|Area Priests Disappointed after Meeting with Bishop Braxton
Some Say Mediator Didn't Address Their Concerns
By George Pawlaczyk
December 23, 2008
BELLEVILLE — During sessions aimed at healing a rift between Bishop Edward Braxton and diocesan priests, criticism was thwarted and open discussions on controversial subjects were discouraged, some members of a priests' association say.
The sessions, held Sept. 15-18 at a St. Louis hotel and organized by a consulting group, did little to bring about progress, according to Rev. James Voelker, who kept a journal he titled "Notes and Observations on Convocation."
Voelker, a member of the Southern Illinois Association of Priests, which has been critical of Braxton, said the bishop dodged questions and alleged that the moderators from the Reid Group of Seattle quashed criticism. One example, Voelker said, involved trying to take a microphone from him while he was speaking.
Voelker and other members of SIAP, founded in 1968, who were among about 90 priests at the crowded session in an impromptu chapel set up in a meeting room at the Drury Inn Hotel at Forest Park. They were surprised that the Blessed Sacrament — the physical manifestation of Christ for Catholics — was present.
"The Blessed Sacrament was exposed on the altar during the whole time and was used to quell an initial outburst of anger following the bishop's talk," Voelker wrote.
At one point, Maureen Gallagher, of the Reid Group, rushed to the front and told a priest who was criticizing Braxton, "Please, father, not in front of the Blessed Sacrament," according to Voelker and some other priests present.
Four priests who also are members of SIAP — the Revs. Stephen Humphrey, Richard Daly, James Dougherty and William Rowe — said they reviewed Voelker's journal and found it to be accurate and said it reflected their views of the session as well.
"Most priests afterwards were rather shocked why they used the Blessed Sacrament in that way," Daly said.
Braxton did not respond to written questions concerning the SIAP priests' comments and could not be reached for comment.
Voelker said that Braxton's opening talk — which he described as "one hour and 15 minutes of total self pity and paranoia" — was not interrupted, even though he criticized priests, accusing some of cursing him and "speaking in the media."
During the mediation sessions, Braxton failed to address a March letter signed by 46 priests — a majority of the diocese's active clergy — asking him to resign, Voelker's journal states. In the letter, the priests said Braxton should resign for the good of the diocese because of misuse of donations, failure to communicate with priests and other issues.
Braxton also did not respond to questions about using about $18,000 from restricted funds for Chancery office furniture and ceremonial garments. Braxton later publicly apologized and stated that a benefactor had repaid the money.
While Voelker, Daly, Dougherty and Rowe said the mediation sessions did little to repair relationships between Braxton and his critics, four other priests contacted for a story about the convocation that ran Dec. 9 in the News-Democrat said they thought the talks were productive.
One of those priests, the Rev. Dennis Voss, pastor of St. Liborious Church in St.

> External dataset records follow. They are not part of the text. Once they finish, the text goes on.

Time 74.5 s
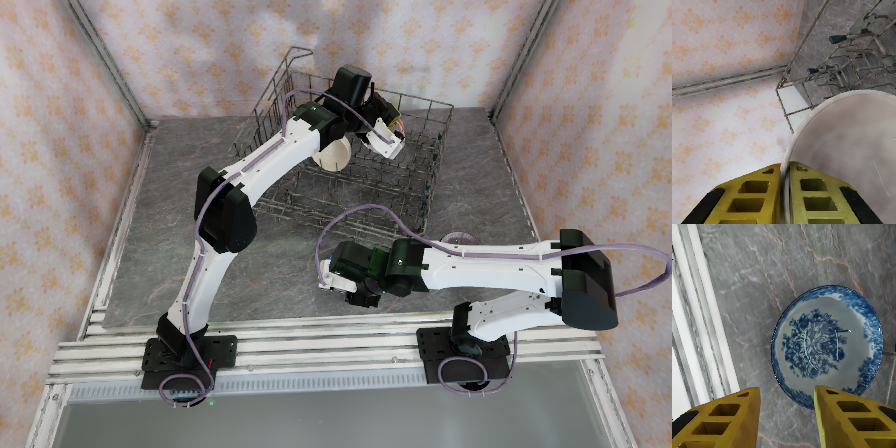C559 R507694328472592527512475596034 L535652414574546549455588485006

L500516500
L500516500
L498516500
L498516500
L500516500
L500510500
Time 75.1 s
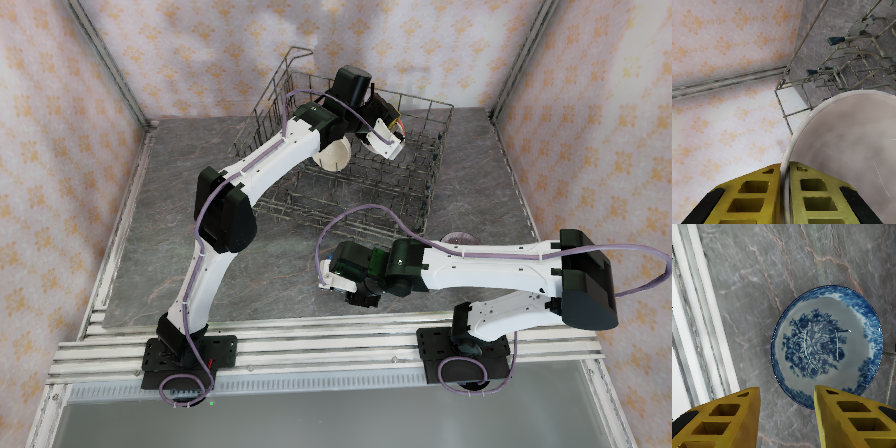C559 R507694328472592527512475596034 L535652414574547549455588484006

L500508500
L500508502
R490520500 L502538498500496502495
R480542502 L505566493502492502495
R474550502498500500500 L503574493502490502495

Libory and a member of the steering committee for the talks, said Friday, "We are trying, at least, to work something out with the bishop. We tried to get some open discussion, but we didn't get as much as we'd like." He declined further comment.
Daly said that when the discussion turned to allegations of sexual misconduct, particularly by a priest in the 1970s and '80s that included a cover-up by former high-ranking diocese officials years before Braxton's appointment here, the session lasted only 30 minutes. A member of the Reid Group limited questions on the subject, the priests said.

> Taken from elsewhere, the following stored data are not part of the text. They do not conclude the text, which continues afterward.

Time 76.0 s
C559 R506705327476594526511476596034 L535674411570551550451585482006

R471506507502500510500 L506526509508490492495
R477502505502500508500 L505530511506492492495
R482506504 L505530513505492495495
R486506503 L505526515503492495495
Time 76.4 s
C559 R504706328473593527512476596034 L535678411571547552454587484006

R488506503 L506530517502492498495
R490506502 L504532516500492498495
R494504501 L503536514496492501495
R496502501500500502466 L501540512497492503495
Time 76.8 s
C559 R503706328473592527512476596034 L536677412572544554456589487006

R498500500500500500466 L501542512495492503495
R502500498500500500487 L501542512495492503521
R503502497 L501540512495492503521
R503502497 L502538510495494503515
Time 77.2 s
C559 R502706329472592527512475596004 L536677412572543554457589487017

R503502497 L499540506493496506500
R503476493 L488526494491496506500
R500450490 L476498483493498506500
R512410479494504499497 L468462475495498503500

"There was some discussion, but I don't know what good it did," Daly said. "It was all controlled."
Tom Reid, head of the Reid Group, could not be reached for comment.
Dougherty, pastor of St. Mary Church in Trenton, said, "Even the discussion of the 46 priests who signed the letter, he got out of by saying the press got it, and it was not signed. We signed a separate piece of paper that was delivered along with the statement."

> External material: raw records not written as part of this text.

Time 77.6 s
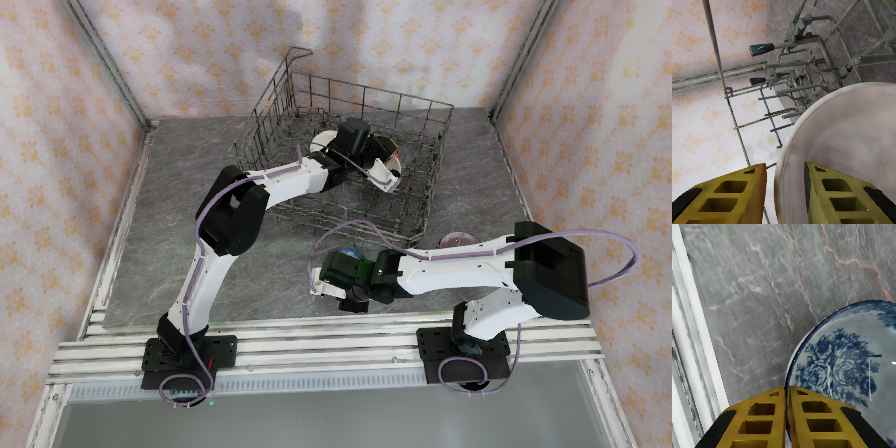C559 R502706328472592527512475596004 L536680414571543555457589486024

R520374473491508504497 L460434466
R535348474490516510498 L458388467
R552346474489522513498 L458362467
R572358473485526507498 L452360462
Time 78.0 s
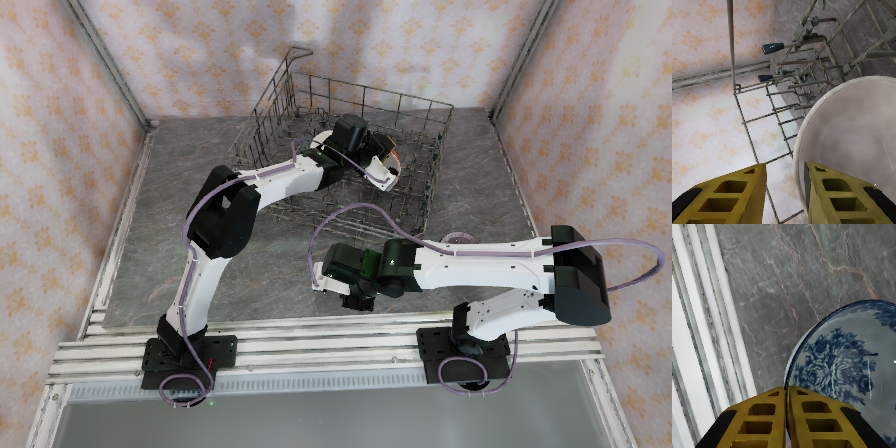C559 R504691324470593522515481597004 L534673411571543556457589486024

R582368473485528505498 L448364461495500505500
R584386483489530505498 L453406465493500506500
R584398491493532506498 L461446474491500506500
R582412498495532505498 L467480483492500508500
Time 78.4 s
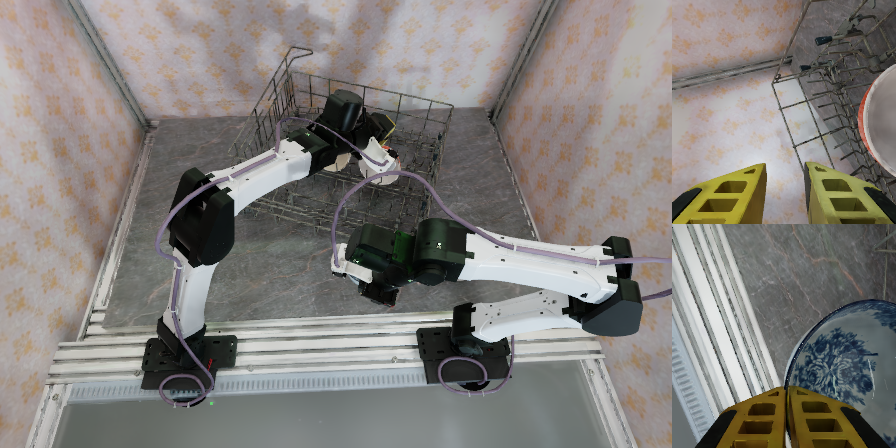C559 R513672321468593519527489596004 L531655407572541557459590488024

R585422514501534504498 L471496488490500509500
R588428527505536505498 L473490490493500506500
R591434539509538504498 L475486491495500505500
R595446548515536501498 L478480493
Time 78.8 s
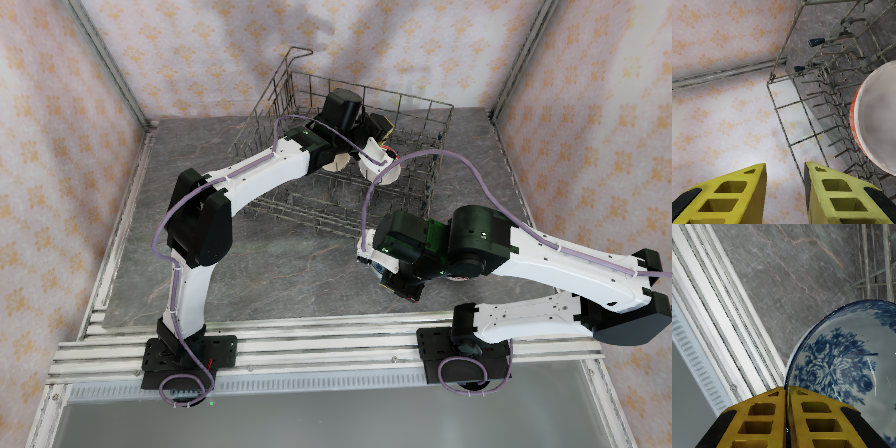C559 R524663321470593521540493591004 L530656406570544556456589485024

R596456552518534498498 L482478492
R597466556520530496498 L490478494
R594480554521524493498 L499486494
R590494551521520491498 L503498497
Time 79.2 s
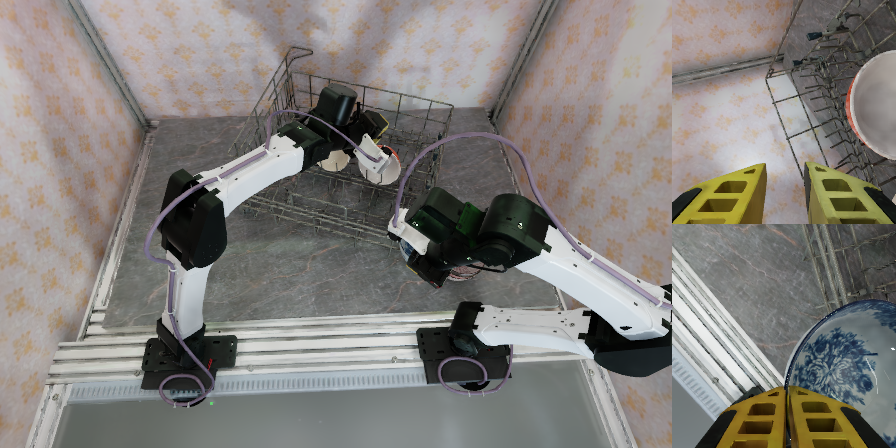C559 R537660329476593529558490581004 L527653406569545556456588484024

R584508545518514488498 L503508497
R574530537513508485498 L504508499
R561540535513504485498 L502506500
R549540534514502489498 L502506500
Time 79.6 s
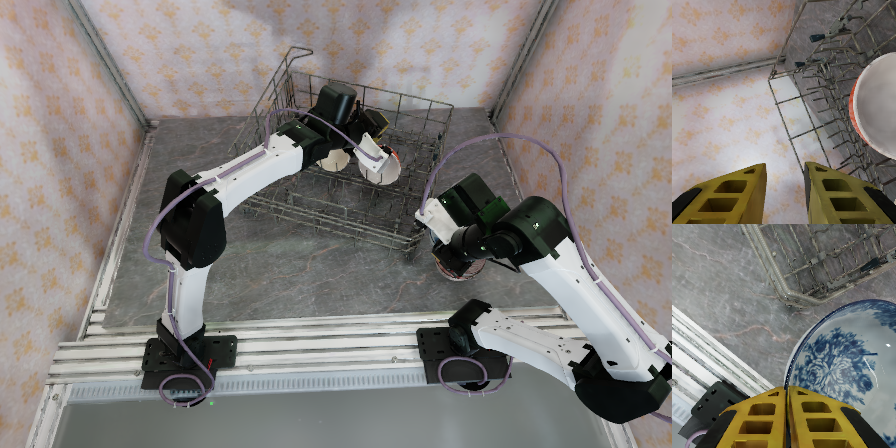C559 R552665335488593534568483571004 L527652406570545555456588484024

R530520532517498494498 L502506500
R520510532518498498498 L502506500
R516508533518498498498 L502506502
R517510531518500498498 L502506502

All five priests said Reid Group moderators "manipulated" the talks by telling priests what they could talk about and who among them could speak.
"It was controlled. There wasn't much chance for any open discussion. There were time limits and limits on who could say what," said Daly, a retired priest who lives in Belleville.
Asked whether anything positive came from the talks, Daly answered "no," but quickly added, "So many priests came, it was an indication they were looking for something. Maybe that's positive."
Observations by Voelker and his fellow SIAP members included:
• Braxton complained that priests who publicly objected to his $250,000 renovation of the bishop's residence in Belleville scared away a benefactor who paid for the home improvements and would have funded other diocesan projects except for the publicity.
• The bishop admitted some failures by not holding more regional meetings or having more conversations with individual priests.
Rowe, pastor of St. Mary Church in Mount Carmel, said, "The sessions did nothing to address priests who had concerns."
Humphrey, a retired priest now living in St. Louis, said, "When you are being told 'No questions — no questions in front of the Blessed Sacrament' well, when I heard that I felt that it was pointless."